Marcos dice con ironía que le da escalofríos pensar que en el futuro, las modernas fuentes documentales como Facebook y Wikipedia perfilen retratos a modo de los ex presidentes Carlos Salinas de Gortari, Ernesto Zedillo, Vicente Fox, Felipe Calderón y el actual presidente Enrique Peña Nieto.

De Ernesto Zedillo Ponce de León “no será el hombre de Estado que llevó a una Nación de una crisis a otra peor (además de ser uno de los autores intelectuales, junto con Emilio Chuayffet y Mario Renán Castillo, de la masacre de Acteal), sino que llevó las riendas del país, con un singular sentido del humor… para terminar siendo lo que siempre fue: un empleado de segunda de una multinacional”, atiza.

Vicente Fox “será la muestra de que el puesto de presidente de una República y de una filial refresquera es intercambiable… y que ambos puestos pueden ser ocupados por inútiles”.

Felipe Calderón Hinojosa “será un presidente valiente (para que otros murieran) y no un psicópta que se robó el arma (la presidencia) para sus juegos de guerra… y que terminó siendo lo que siempre fue: un empleado de segunda en una multinacional”.

“Ah, las biografías. No pocas veces son auto biografías, aunque sean los descendientes (o los compinches) quienes las promueven y así adornan su árbol genealógico”, suelta el líder zapatista.

Agrega que desde “hace un buen de tiempo que sostengo que la mayoría de las biografías no son más que una mentira documentada, y a veces, no siempre bien redactada. El biógrafo promedio tiene una convicción previa y al margen de tolerancia es muy reducido cuando no inexistente”.

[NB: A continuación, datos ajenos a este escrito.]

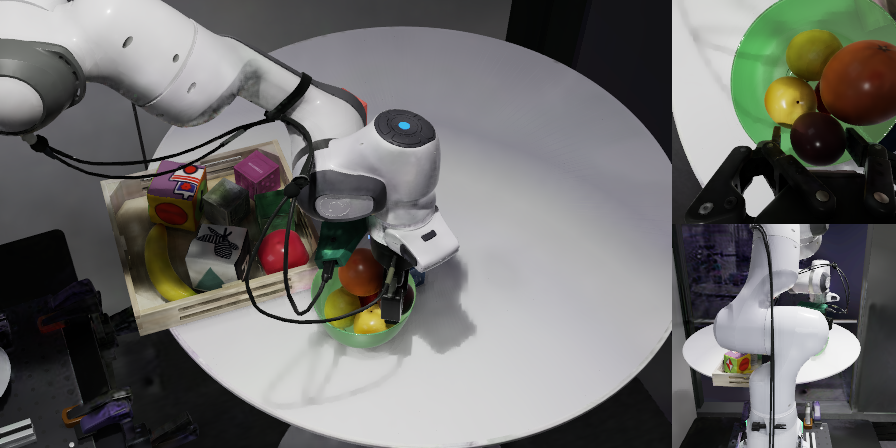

Y es a través de esta convicción que se comienza a hurgar en el rompecabezas de una vida que les ajena (por eso su interés en haber la biografía), y va recolectando las piezas falsas que le permite documentar su convicción propia, no la vida reseñada”.

Sedena debe hacer público el expediente A/390

Este 2014 vence el plazo para que la Secretaría de la Defensa Nacional (Sedena) haga público el expediente A/390, conocido como Documentación Relacionada al Levantamiento Armado en el Estado de Chiapas y que hasta el momento permanece como reservado.

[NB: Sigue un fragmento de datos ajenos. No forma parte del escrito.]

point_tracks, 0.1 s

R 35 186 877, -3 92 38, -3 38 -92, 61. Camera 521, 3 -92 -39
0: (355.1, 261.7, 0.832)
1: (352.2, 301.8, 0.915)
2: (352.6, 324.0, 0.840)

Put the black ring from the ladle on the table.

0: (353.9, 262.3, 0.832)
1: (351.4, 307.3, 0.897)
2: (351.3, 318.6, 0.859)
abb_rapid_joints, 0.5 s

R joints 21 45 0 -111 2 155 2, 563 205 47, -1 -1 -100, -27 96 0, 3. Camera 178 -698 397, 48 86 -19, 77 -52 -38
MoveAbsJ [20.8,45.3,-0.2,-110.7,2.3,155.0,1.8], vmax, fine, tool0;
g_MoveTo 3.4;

La dependencia explicó que de conformidad con el Artículo 15, párrafo tercero de la Ley Federal de Transparencia y Acceso a la Información y Pública Gubernamental, así como del Artículo 35 párrafo primero de su reglamento, la Sedena hizo en tiempo y forma los trámites correspondientes ante el IFAI para que tal expediente continúe como reservado.

En este caso, la Sedena recordó que mediante el oficio TAI/SSCV/000130, con fecha 10 de enero de 2012 y por conducto de la Unidad de Enlace, solicitó al Instituto Federal de Acceso a la Información y Protección de Datos (IFAI) la ampliación del periodo de reserva para dar a conocer el informe del levantamiento del Ejército Zapatista de Liberación Nacional.

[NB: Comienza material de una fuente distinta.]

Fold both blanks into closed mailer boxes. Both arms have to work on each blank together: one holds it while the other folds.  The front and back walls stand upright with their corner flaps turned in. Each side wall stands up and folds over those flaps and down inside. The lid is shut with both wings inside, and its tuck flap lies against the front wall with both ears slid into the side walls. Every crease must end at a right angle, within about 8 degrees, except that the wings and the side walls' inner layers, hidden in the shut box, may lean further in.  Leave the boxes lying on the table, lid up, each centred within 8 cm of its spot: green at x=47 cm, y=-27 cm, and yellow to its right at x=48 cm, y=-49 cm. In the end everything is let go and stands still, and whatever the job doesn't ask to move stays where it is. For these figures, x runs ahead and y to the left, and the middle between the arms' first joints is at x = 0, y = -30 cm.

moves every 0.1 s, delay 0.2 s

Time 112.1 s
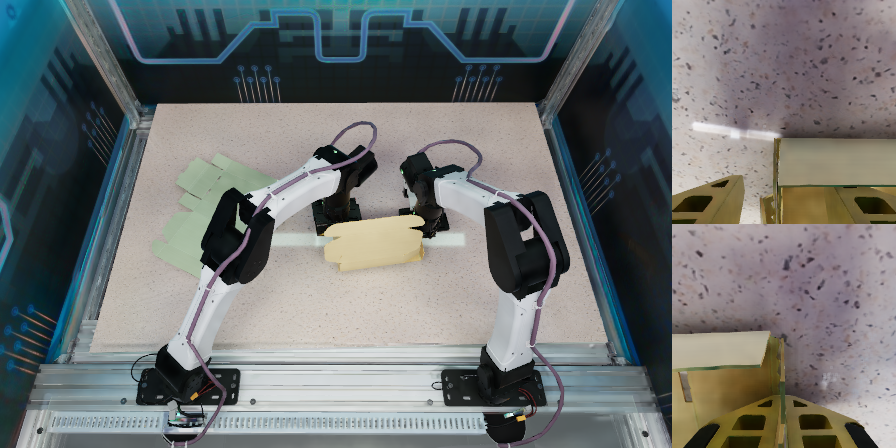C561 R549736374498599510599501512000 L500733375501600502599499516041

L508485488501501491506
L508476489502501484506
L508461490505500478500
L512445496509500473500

Así, se informó que la ampliación del periodo comenzó a contabilizarse a partir de la fecha de vencimiento, el 12 de abril de 2012, por lo que la información del expediente continuará como clasificada y reservada hasta el 12 de abril de 2014.

La Sedena respondió con ello a la solicitud de información que un particular presentó por medio del Sistema Infomex-Gobierno Federal, con número de folio 0000700044013.

Dicho ciudadano solicitó copia de los partes militares de las zonas o comandancias de Chiapas que elaboraron los oficiales en turno, entre el 15 de diciembre de 1993 y el 30 de enero de 1994.

El sábado 1 de enero de 1994 se hizo presente por primera vez el Ejército Zapatista de Liberación Nacional (EZLN), cuando un grupo armado ocupó varias cabeceras municipales de Chiapas, entre ellas San Cristóbal, Altamirano y Las Margaritas.